Note that we're talking here about IT as a whole, and we're talking about just the financial services sector; as Tom Nolle wrote last week, history tells us that IT spending overall won't necessarily decline along with the economy. And yet, when such a large IT-using sector as financial services experiences the dislocations we're seeing, it's hard to imagine the overall effect won't be considerable.
Indeed, the firms we've seen go down or get acquired over the last few weeks are companies that have been headliners at VoiceCon because of their tendency to be early adopters and creative users of communications technology. Merrill Lynch, for example, was one of the highest-profile early adopters of IP-telephony--they were so cutting-edge that they wound up having to replace early-generation Cisco gear with Avaya's.
And in any event the unprecedented scale of mergers and acquisitions in the financial sector is bound to create lots of work for IT managers forced to integrate systems--but may also slow investment if those mergers come with cost-cutting, job-eliminating moves.

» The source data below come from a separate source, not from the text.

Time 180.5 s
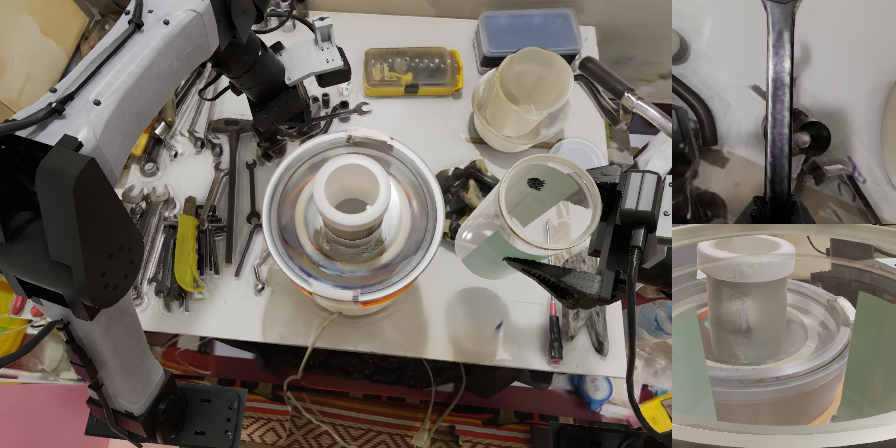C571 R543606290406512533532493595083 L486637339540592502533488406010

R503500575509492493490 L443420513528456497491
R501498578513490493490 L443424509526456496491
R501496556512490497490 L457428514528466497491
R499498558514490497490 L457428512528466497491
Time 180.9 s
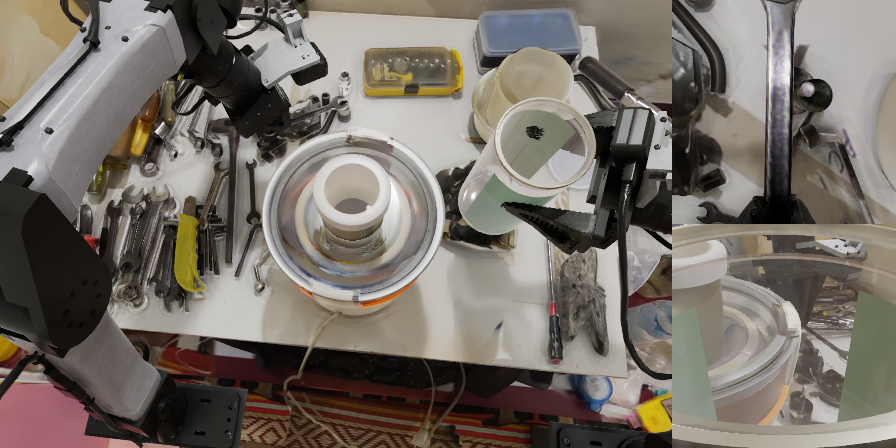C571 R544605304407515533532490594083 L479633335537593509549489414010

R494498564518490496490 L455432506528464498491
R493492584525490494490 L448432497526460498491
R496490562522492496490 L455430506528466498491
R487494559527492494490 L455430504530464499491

Furthermore, companies will also be on the lookout for technology duplication; the Bloomberg article quotes one financial services CIO as saying, "The more consolidation that you have, the more I would see potentially a reduction in the overall budget that you would need to do the same things."

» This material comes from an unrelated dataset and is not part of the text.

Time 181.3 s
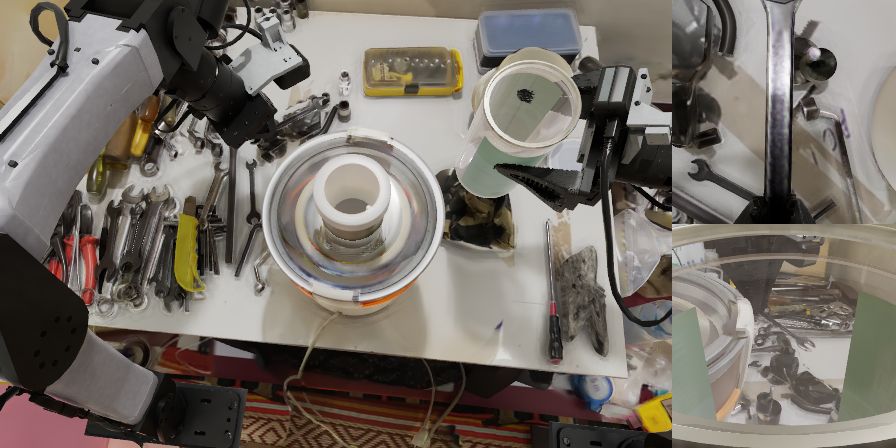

There's another level of uncertainty when we look at how the situation plays out for IT/communications at financial services firms. No one has really pushed for comprehensive regulatory reform as part of the emergency response to the financial crisis, but there will certainly be pressure next year in the new Congress and on the new President to overhaul regulation of financial services. I've seen no indications at this point of what that might entail, but considering how much the financial industry relies on technology and advanced communications, it's hard to imagine there won't be an impact on IT/communications when new demands for transparency and accountability get written into law.
The optimist will say that financial services firms' need to cut costs will turn them toward the quick wins you can derive from IP telephony, be it in maintenance, home-based contact center agents, bringing conference calls in-house, etc. And yet, as the folks at Nemertes Research have pointed out, opex typically goes up in the first two years of an IP telephony deployment, and only falls as the enterprise becomes more familiar with the technology and how to support it. Of course, that's a general statement, and there is lots of anecdotal evidence of quick payback, especially on things like international calling and conferencing. But the overall budget situation makes execution critical on even "simple" deployments--if you hit a snag that delays you or costs more money, you can wipe out the expected savings for some time to come.
That issue of execution is really about the only aspect of this situation that's within IT's control--but it could make a real difference for the enterprise.